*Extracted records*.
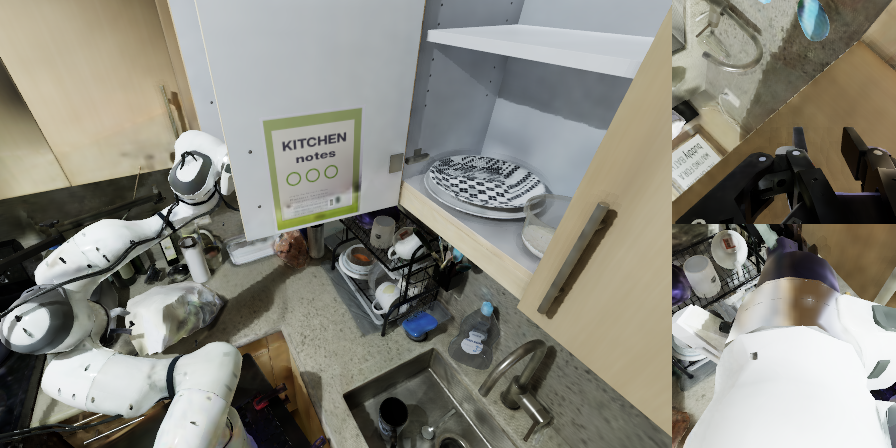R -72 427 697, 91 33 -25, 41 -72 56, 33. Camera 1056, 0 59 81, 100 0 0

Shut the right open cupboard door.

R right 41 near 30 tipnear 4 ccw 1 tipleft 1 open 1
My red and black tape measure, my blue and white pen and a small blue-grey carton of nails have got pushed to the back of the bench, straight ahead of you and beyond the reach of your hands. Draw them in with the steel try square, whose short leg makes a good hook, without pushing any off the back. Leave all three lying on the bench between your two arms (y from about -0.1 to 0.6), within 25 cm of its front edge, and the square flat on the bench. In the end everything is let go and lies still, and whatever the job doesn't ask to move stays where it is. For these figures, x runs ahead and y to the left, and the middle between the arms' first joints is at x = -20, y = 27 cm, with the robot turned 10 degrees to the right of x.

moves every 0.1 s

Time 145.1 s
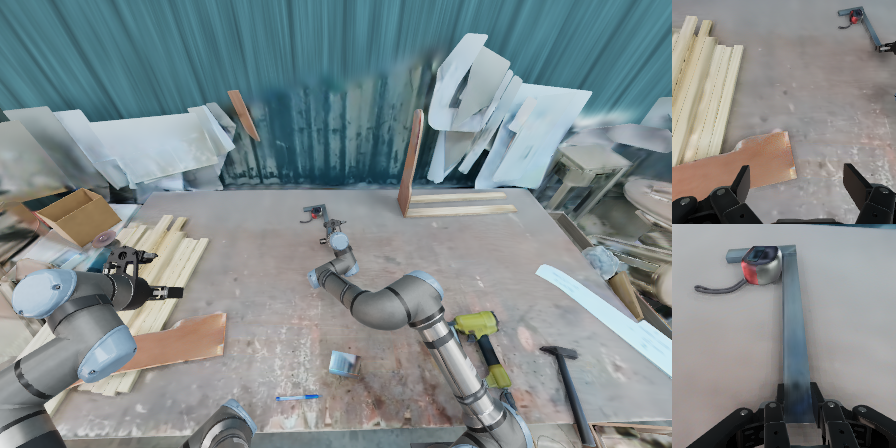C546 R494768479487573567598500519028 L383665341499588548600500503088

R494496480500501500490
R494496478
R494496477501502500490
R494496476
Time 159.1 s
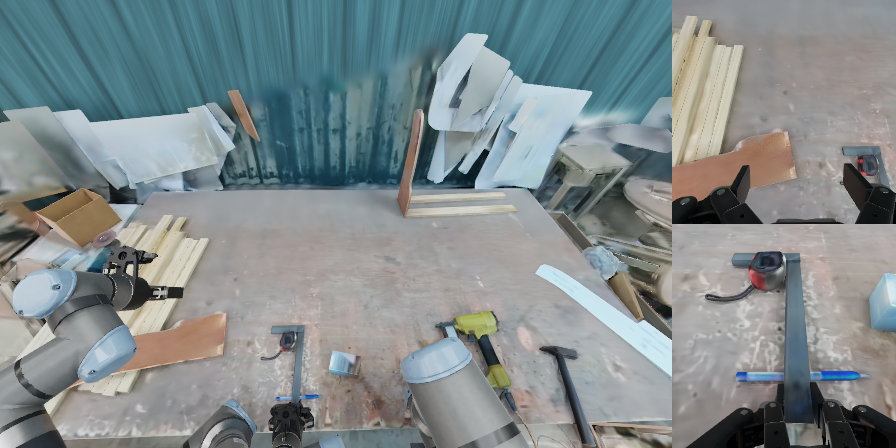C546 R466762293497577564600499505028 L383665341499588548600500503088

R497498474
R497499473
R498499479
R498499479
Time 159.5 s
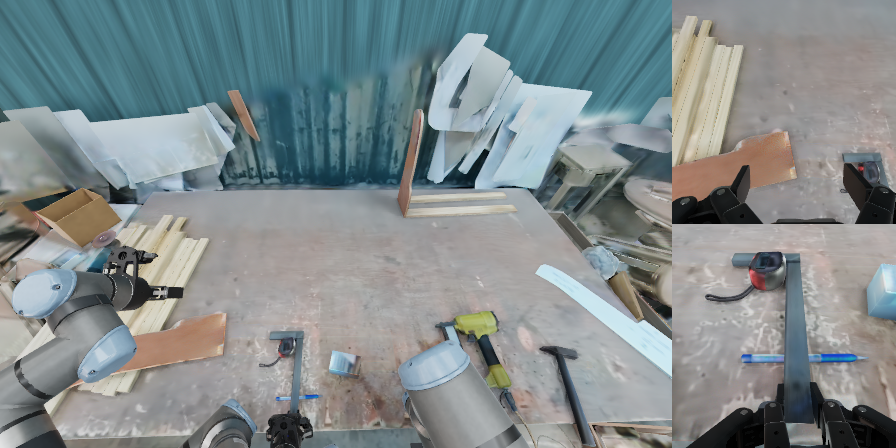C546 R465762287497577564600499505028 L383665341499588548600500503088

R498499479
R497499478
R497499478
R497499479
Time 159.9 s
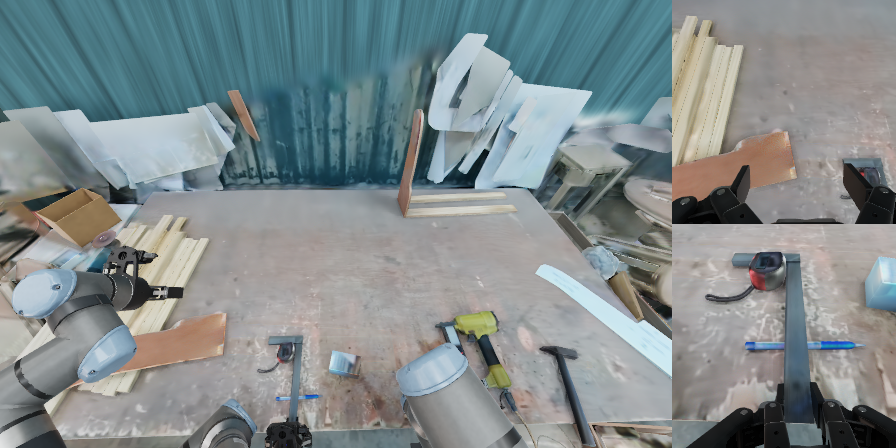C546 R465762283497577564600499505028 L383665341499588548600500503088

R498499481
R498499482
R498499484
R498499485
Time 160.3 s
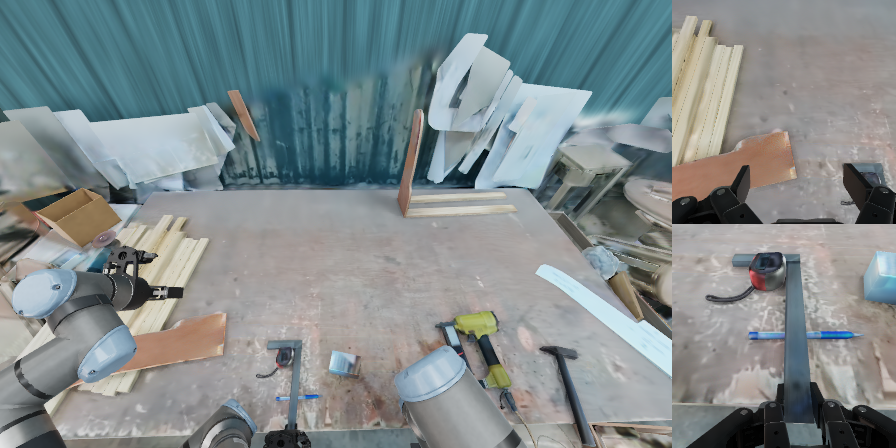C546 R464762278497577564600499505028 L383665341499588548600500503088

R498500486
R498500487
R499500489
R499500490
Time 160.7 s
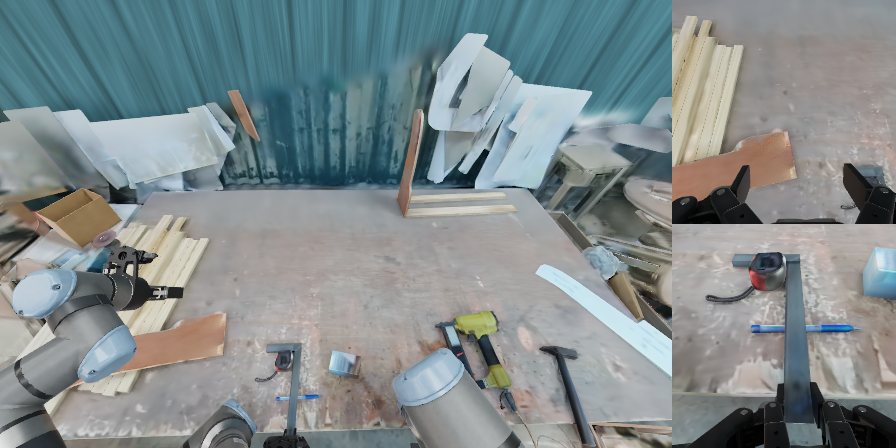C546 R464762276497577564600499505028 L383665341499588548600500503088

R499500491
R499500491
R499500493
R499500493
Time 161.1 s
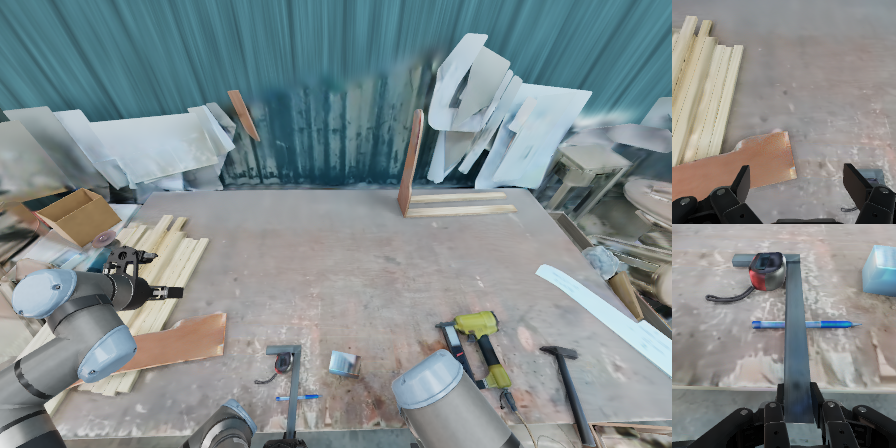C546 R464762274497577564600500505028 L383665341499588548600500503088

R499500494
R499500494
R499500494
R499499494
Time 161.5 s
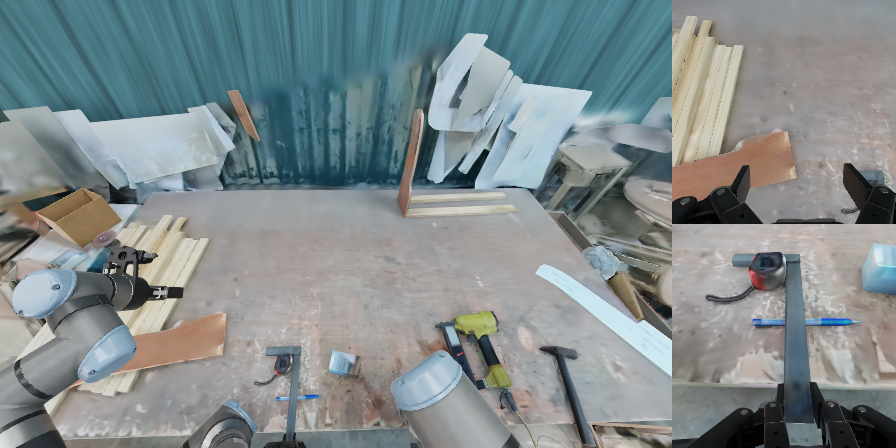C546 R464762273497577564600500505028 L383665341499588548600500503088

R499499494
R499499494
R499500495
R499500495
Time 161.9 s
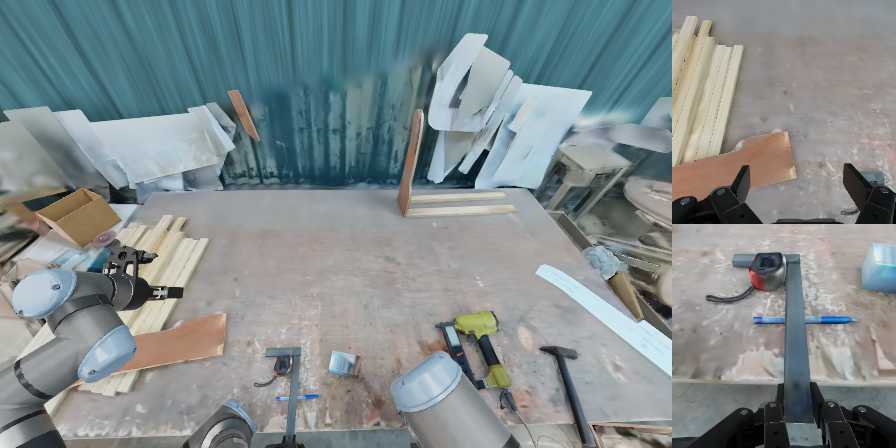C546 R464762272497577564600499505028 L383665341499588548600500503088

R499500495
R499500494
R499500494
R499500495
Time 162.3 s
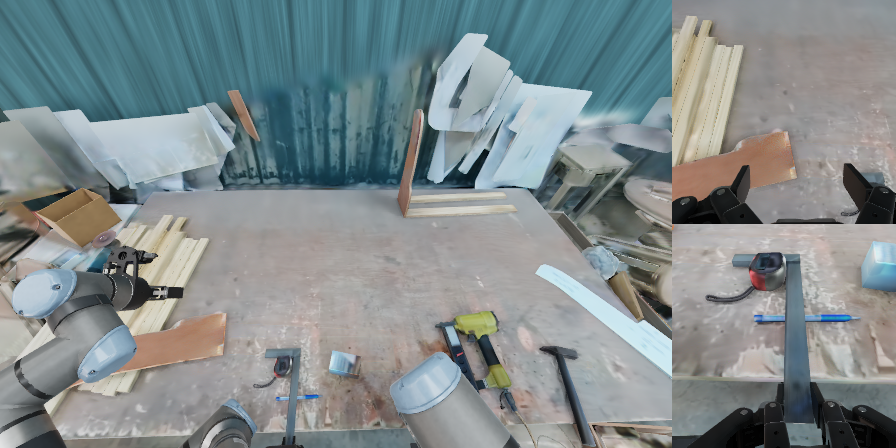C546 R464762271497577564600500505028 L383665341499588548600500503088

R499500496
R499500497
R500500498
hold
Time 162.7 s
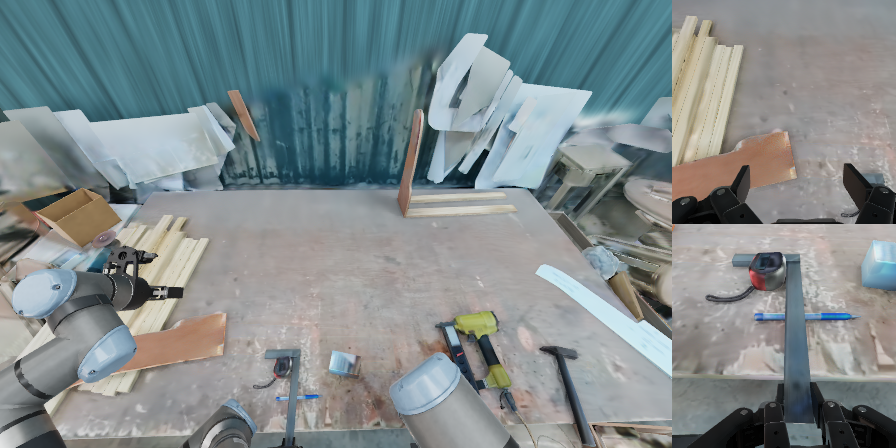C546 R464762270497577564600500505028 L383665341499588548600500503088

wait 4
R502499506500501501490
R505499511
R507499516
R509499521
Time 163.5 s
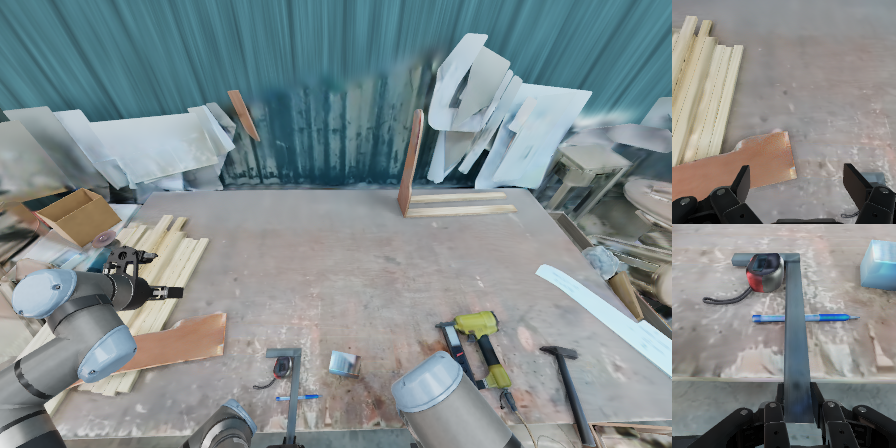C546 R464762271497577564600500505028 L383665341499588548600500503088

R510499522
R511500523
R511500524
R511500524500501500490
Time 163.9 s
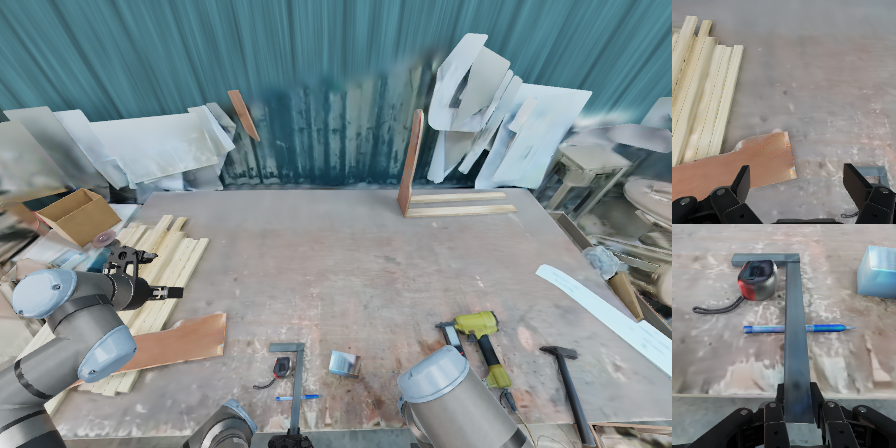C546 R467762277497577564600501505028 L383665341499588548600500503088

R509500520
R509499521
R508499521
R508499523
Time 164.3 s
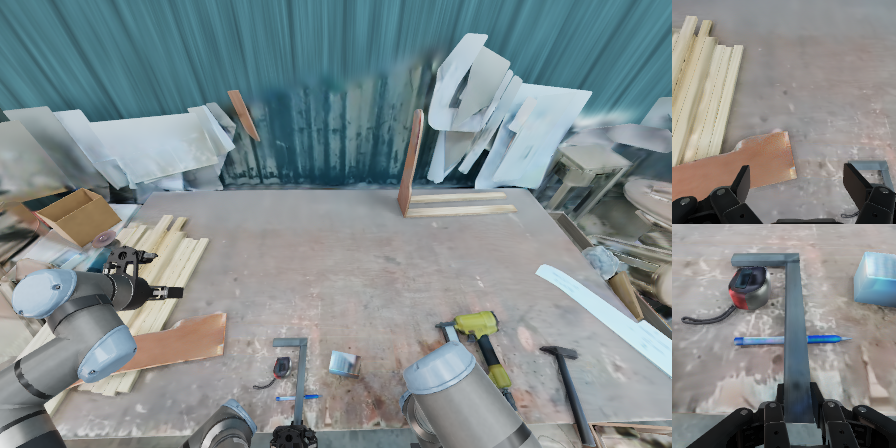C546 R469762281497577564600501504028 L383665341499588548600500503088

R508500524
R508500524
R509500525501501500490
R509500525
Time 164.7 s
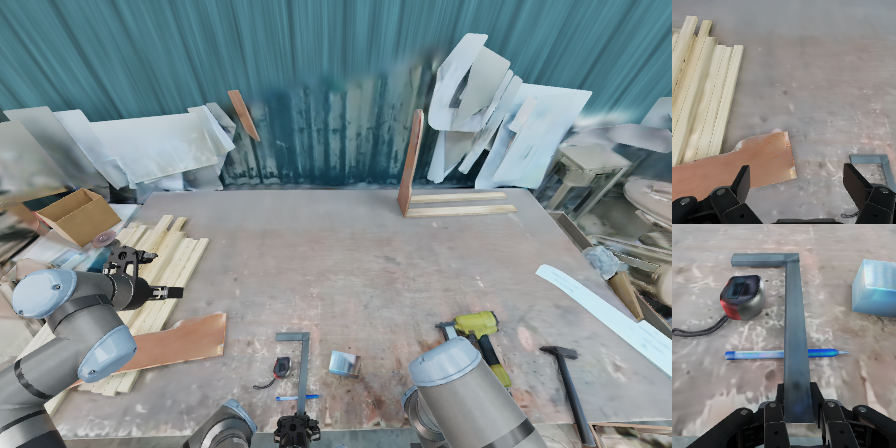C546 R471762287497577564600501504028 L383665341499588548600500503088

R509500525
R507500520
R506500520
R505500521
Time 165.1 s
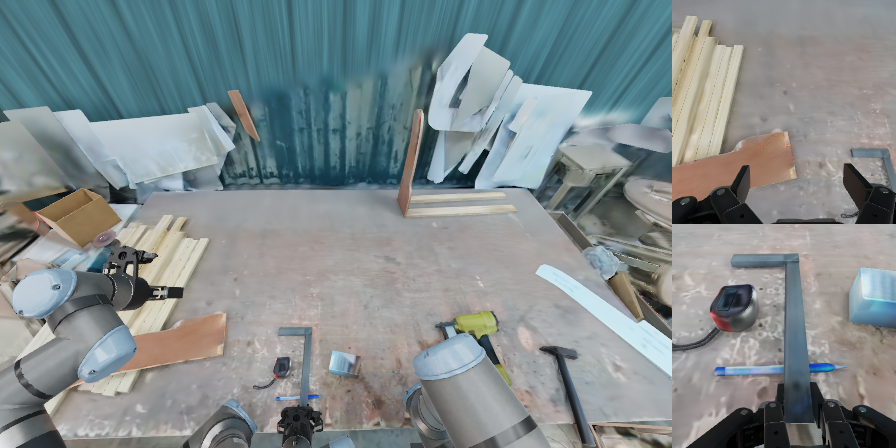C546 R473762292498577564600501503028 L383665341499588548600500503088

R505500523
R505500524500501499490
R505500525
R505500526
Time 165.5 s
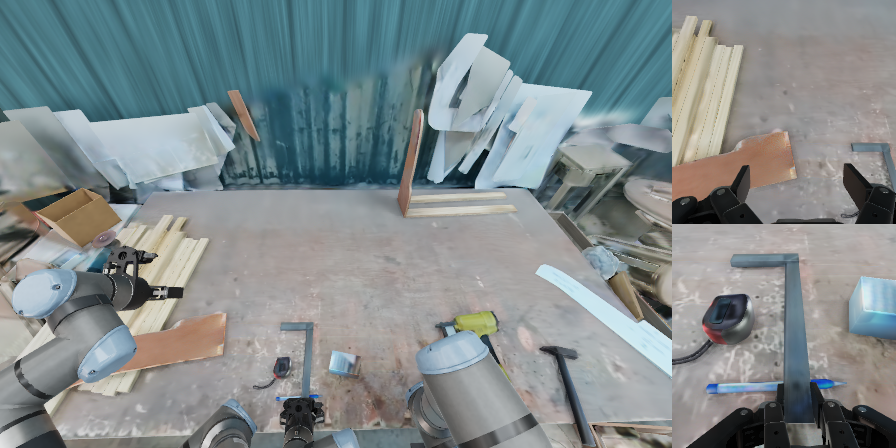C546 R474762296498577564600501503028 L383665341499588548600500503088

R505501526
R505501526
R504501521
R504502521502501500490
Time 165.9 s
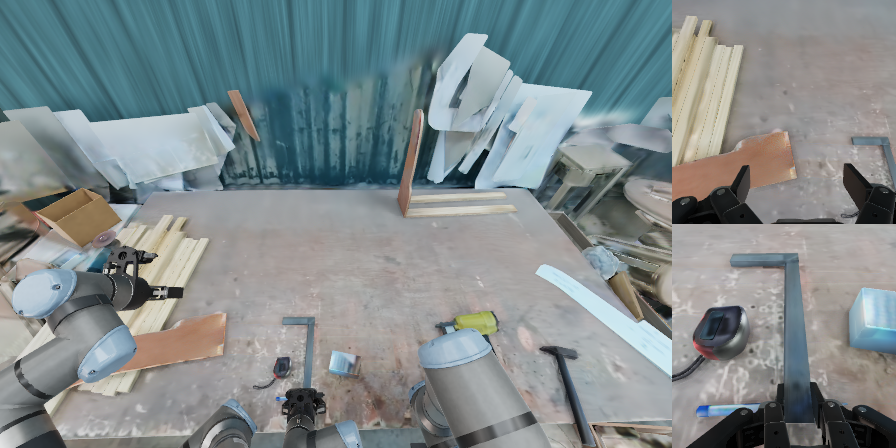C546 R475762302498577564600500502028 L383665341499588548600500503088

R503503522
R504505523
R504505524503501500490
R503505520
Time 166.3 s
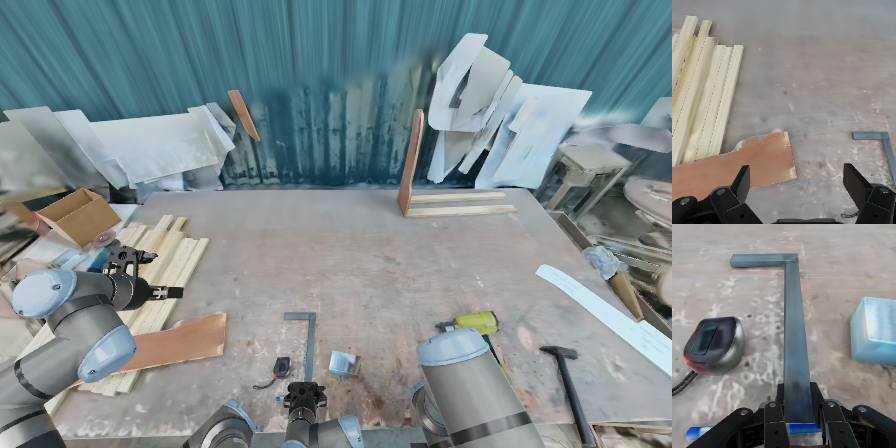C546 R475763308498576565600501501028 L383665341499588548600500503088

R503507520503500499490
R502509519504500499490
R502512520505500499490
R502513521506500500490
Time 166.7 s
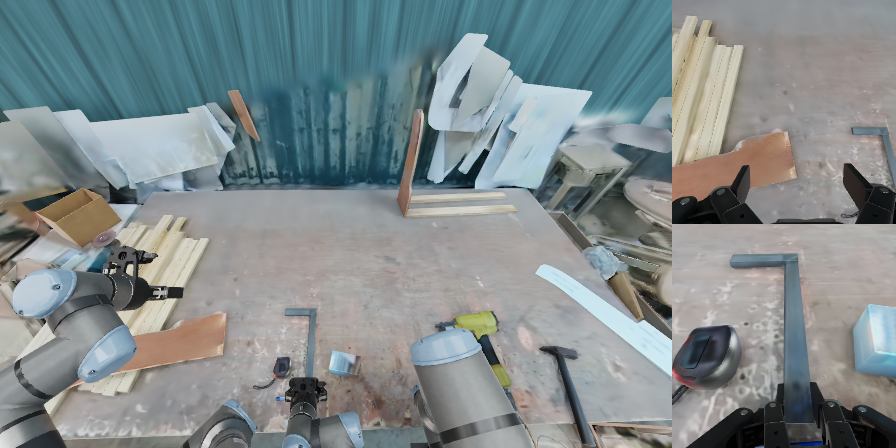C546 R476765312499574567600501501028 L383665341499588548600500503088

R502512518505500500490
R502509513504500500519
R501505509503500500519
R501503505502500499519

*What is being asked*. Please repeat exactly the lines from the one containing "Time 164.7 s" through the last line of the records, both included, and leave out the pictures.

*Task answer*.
Time 164.7 s
C546 R471762287497577564600501504028 L383665341499588548600500503088

R509500525
R507500520
R506500520
R505500521
Time 165.1 s
C546 R473762292498577564600501503028 L383665341499588548600500503088

R505500523
R505500524500501499490
R505500525
R505500526
Time 165.5 s
C546 R474762296498577564600501503028 L383665341499588548600500503088

R505501526
R505501526
R504501521
R504502521502501500490
Time 165.9 s
C546 R475762302498577564600500502028 L383665341499588548600500503088

R503503522
R504505523
R504505524503501500490
R503505520
Time 166.3 s
C546 R475763308498576565600501501028 L383665341499588548600500503088

R503507520503500499490
R502509519504500499490
R502512520505500499490
R502513521506500500490
Time 166.7 s
C546 R476765312499574567600501501028 L383665341499588548600500503088

R502512518505500500490
R502509513504500500519
R501505509503500500519
R501503505502500499519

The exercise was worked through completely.